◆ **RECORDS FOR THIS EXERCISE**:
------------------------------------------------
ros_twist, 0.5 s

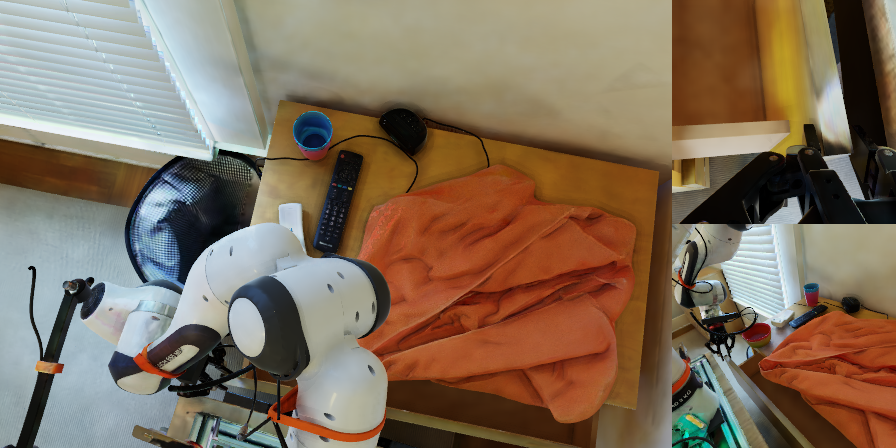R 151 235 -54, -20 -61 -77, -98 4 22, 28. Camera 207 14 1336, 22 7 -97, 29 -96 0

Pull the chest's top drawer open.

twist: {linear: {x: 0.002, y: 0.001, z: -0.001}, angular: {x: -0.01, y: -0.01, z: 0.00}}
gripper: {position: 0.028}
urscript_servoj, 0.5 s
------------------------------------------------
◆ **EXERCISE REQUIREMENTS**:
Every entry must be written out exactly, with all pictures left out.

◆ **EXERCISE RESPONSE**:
ros_twist, 0.5 s

R 151 235 -54, -20 -61 -77, -98 4 22, 28. Camera 207 14 1336, 22 7 -97, 29 -96 0

Pull the chest's top drawer open.

twist: {linear: {x: 0.002, y: 0.001, z: -0.001}, angular: {x: -0.01, y: -0.01, z: 0.00}}
gripper: {position: 0.028}
urscript_servoj, 0.5 s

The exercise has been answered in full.